¡No os riais, he dicho! ¡No os riais! Atrás han quedado ya los tiempos en que nuestros padres temblaban con solo ver aproximarse el terrible momento de la entrega de nuestros jóvenes más prometedores para satisfacer las aviesas, perversas y miserables intenciones y actos del monstruo de cuerpo de guerrero y cabeza de toro. Entonces ellos clamaban y suspiraban porque no fuesen sus hijos los elegidos por el rey, pero también lloraban por los que finalmente eran los elegidos, aunque no estuviesen entre ellos sus propios hijos. Entonces ellos, nuestros padres, sentían que los hijos de los otros eran los suyos propios. ¡He dicho que no os riais!
Nosotros vivimos ahora en un tiempo diferente. No son ya nuestros hijos e hijas quienes tienen que satisfacer, por el bien de todos, las necesidades o los caprichos, para el caso es lo mismo, del terrible monstruo de cuernos, fuerza y respiración de toro. El minotauro es ya un ser viejo, desdentado y enfermo. Ya no genera miedo. Pero no os riais, que tampoco lo que genera es risa.

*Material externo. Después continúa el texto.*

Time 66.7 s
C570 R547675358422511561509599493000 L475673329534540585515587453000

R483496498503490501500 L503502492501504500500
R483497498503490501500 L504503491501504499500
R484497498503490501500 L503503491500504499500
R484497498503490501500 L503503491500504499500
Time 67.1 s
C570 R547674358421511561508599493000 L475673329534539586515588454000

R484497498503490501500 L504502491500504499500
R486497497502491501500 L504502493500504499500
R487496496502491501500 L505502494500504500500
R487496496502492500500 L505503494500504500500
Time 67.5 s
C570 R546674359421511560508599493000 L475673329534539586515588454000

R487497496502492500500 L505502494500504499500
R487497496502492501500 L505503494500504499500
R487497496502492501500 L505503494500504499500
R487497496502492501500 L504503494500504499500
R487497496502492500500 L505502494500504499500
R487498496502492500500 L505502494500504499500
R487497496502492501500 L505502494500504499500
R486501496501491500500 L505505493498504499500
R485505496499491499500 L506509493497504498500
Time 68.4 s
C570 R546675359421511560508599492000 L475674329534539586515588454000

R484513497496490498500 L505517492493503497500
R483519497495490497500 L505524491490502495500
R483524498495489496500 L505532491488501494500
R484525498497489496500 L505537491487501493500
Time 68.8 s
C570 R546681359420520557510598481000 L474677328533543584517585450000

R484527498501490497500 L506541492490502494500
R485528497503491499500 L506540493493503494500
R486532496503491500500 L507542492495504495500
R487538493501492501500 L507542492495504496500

Entonces, cuando era joven y fuerte, nadie se atrevía a murmurar ni a decir nada ni, por supuesto, a reírse. Acuérdate, Arístides, de cuando fue tu primogénito uno de los elegidos para satisfacer las necesidades libidinosas del monstruo. Algunos que lograron escapar de sus zarpas contaron cómo lo agarró de los brazos, cómo lo lanzó al suelo bocarriba, cómo le levantó ambas piernas al aire, y cómo lo sodomizó cara a cara, aliento frente a aliento. El miedo y los desgarros acabaron con la vida de tu hijo. Y como tú, Arístides, muchos otros sufristeis, por el bien de toda la ciudad, las atrocidades del minotauro. ¡Que nadie se ría ahora, porque entonces nadie lo hacía! ¿O es que creéis que entonces éramos bestias y no hombres?
¿Qué teníamos que haber hecho para no sucumbir al miedo y a la fuerza opositora? ¿Qué podíamos haber hecho? Todo lo intentamos, nada conseguimos. ¿Esto hace peores a nuestros padres? Nosotros tampoco hicimos nada más que sucumbir, implorar a los dioses y dejarnos matar pagando el tributo acordado por nuestra cobardía e impotencia.

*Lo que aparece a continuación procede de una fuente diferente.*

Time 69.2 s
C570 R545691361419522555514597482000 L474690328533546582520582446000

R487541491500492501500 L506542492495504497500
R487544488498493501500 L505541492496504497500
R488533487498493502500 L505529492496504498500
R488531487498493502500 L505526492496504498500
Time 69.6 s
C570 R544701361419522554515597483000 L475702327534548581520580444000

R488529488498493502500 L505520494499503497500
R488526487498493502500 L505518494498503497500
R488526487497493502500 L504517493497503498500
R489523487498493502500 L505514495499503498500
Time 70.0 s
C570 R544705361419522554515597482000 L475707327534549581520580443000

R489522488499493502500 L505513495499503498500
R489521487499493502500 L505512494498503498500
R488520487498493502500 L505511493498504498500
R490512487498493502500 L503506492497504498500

En el fondo, reconozcámoslo, admirábamos su fuerza, su altura, su vigor, su mirada impenetrable y su virtud. Muy en el fondo todos hubiéramos querido ocupar el lugar del monstruo. Pero ninguno supo o pudo hacerlo. Miserables fuimos y más miserables seríamos ahora si nos dedicásemos a reírnos de él porque está viejo, cansado y enfermo, y porque ya no asusta ni a las vírgenes vestales. Su verga está flácida como un cordel destensado. Si miserable fue él entonces, miserables fuimos todos. ¡Mirad todos cómo llora Arístides! Llora porque sabe que digo verdad.
Admitamos que admirábamos su fuerza y su virtud. Ahora, viejo, vencido y derrotado, solo genera compasión y pena. ¿Hay algo más trágico que tener que ver con tus propios ojos cómo alguien que fue puro vigor y duros músculos, ande ahora con dificultades, quiera, bravo, embestir y no alcance siquiera a levantar la cabeza porque solo tiene fuerzas en su cuello para agacharla?

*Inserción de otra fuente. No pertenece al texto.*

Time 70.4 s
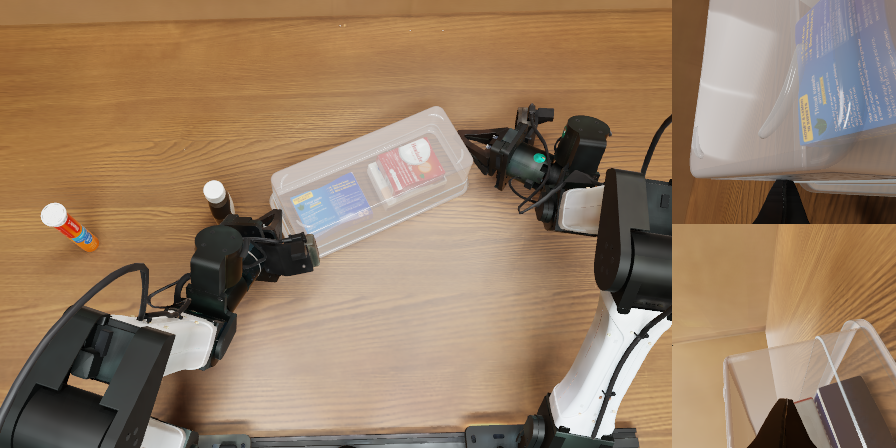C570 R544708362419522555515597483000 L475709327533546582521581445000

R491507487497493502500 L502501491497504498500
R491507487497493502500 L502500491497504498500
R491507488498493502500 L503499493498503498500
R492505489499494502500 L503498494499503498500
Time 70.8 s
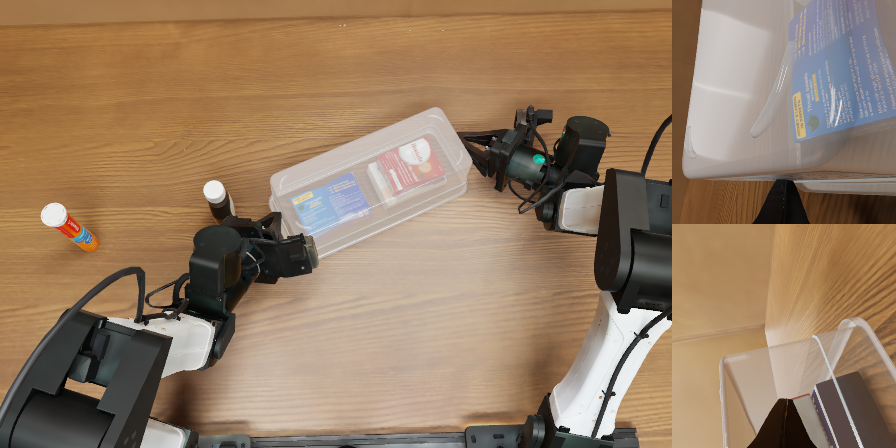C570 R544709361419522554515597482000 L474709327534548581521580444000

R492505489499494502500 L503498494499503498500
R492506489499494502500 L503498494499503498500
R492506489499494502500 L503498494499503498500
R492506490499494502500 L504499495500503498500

Mirad, ciudadanos, por honor, por el suyo y por el nuestro, demos muerte piadosa a la bestia y callémonos. No digamos una palabra más. Sólo el silencio puede borrar la línea que nos separa de nuestro propio pasado. Reconstruyamos nuestro honor a partir de este silencio y que solo vuelvan a hablar quienes tengan verdaderamente algo sensato que decir con la cabeza alta y mirando hacia adelante.